Nun die klassische Unterscheidung der politischen Philosophie zwischen dem Staat (bei dem es zentral um die Dimension der Souveränität und ein Legitimationsprinzip dieser Souveränität geht) und dem Regime (bei dem es um die verschiedenen Arten der Ausübung und Reproduktion politischer Macht sowie um die verschiedenen möglichen Kombinationen geht). ) fehlt hier. zwischen Zwang und Konsens) und Regierung (wobei es um die aktualisierte Machtausübung innerhalb der von einem Regime gebildeten Regeln und Pakte geht). Sicherlich ist der Neoliberalismus mehr als eine Gouvernementalität, eine Rationalität der Regierung: Er ist eine Veränderung des liberalen Staatsregimes selbst, eine Veränderung der Muster der Ausübung und Reproduktion politischer Macht, insbesondere eine regressive Veränderung seiner demokratischen und republikanischen Dimensionen.
Die unvollständige Interpretation der Veränderung des Freiheitsbegriffs, die in der Entstehungsgeschichte des Neoliberalismus stattfindet, liegt daran, dass eine detailliertere Analyse der ersten Kapitel des Buches fehlt Die Verfassung der Freiheit (1960) von Friedrich Hayek. Wenn es wahr ist, dass für Friedrich Hayek die Identifizierung der Freiheit als nur ontologisch möglich in der Handelswelt von zentraler Bedeutung ist, ist es nicht weniger wichtig, dass er sich von der Idee der Selbstverwaltung oder Volkssouveränität distanziert, die die antidemokratischen und antidemokratischen Prinzipien kennzeichnet. republikanisches Gefühl für die Wurzeln des Neoliberalismus. Doch während der Liberalismus des XNUMX. Jahrhunderts bereits die Spannung zwischen Freiheit und Gleichheit zum Ausdruck brachte, preist die liberale Sprache bei Friedrich Hayek bereits offen die Ungleichheit als untrennbar mit dem Abenteuer der Freiheit in der Handelswelt verbunden.

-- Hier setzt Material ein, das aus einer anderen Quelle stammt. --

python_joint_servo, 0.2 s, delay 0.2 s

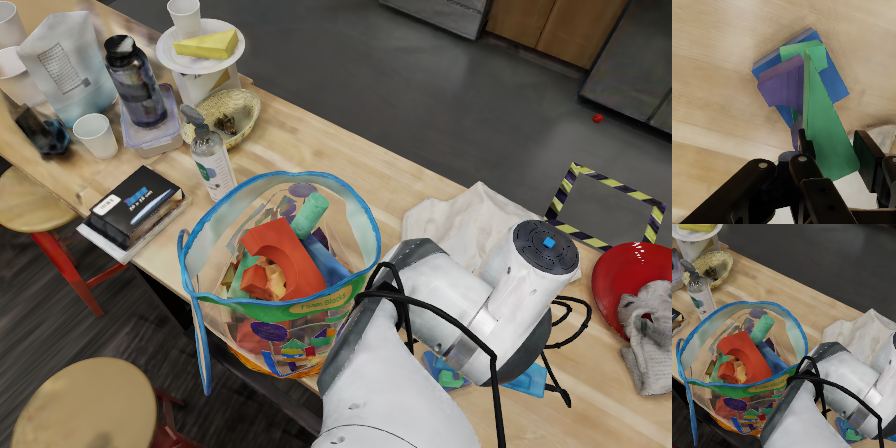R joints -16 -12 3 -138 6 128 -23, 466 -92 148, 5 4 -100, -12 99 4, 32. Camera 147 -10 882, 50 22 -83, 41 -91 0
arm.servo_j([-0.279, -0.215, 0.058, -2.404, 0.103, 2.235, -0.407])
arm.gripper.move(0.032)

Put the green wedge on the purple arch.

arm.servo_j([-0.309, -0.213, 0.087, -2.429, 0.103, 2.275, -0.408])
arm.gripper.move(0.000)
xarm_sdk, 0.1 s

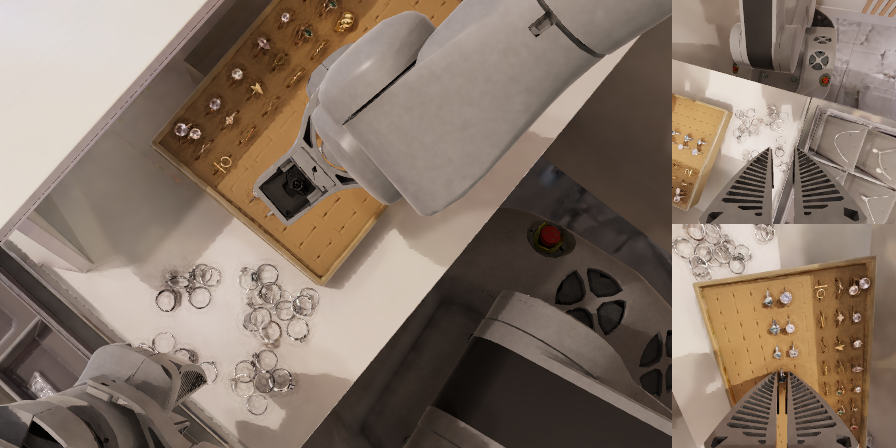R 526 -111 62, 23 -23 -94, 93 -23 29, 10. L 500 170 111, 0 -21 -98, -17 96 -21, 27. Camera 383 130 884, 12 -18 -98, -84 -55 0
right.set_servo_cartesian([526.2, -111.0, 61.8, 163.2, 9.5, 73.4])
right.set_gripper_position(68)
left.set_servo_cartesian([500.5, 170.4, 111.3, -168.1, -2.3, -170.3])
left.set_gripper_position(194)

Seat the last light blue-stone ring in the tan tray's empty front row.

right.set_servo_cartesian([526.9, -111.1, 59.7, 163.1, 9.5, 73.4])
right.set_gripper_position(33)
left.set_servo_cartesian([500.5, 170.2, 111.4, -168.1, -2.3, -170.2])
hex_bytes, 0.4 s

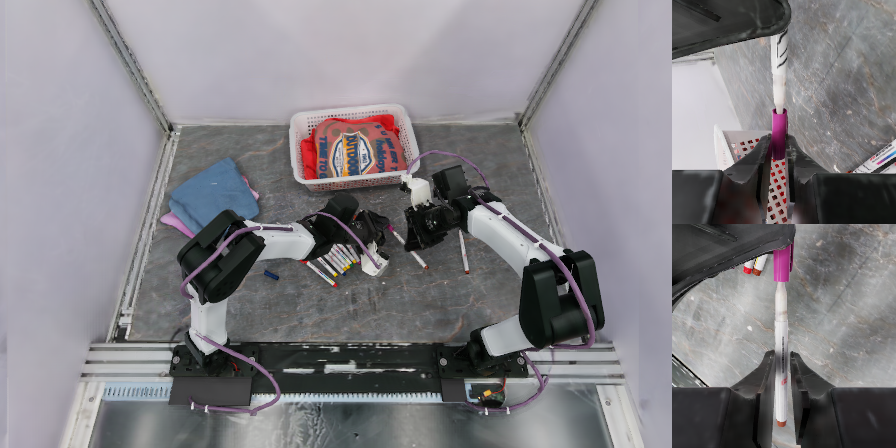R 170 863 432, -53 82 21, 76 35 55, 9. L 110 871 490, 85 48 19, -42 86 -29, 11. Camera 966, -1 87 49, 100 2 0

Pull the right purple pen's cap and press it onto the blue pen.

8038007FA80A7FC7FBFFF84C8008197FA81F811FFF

Michael Foucaults wichtiger Schritt bei der Erforschung und Darstellung der Entstehungsgeschichte neoliberaler Ideen und der Art und Weise, wie sie die politische Tradition des Nachkriegsdeutschlands prägten, wurde mit dem Buch entscheidend abgeschlossen Die Straße vom Mont Pelérin; Die Entstehung des neoliberalen Gedankenkollektivs, herausgegeben von Philip Mirowski und Dieter Plehwe im Jahr 2009. Dieses Buch identifiziert die zentrale Rolle von Friedrich Hayek und der Mont Pellèrin-Gesellschaft bei der Konstruktion einer möglichen historischen Konvergenz zwischen nordamerikanischem Neoliberalismus und Ordoliberalismus und bei der Bildung einer einheitlichen Tradition in ihrem Pluralismus. In diesem Buch fehlt jedoch immer noch eine Darstellung, wie sich dieses kollektive Denken zu politischer Macht entwickelte, deren Epizentrum der US-Bundesstaat war.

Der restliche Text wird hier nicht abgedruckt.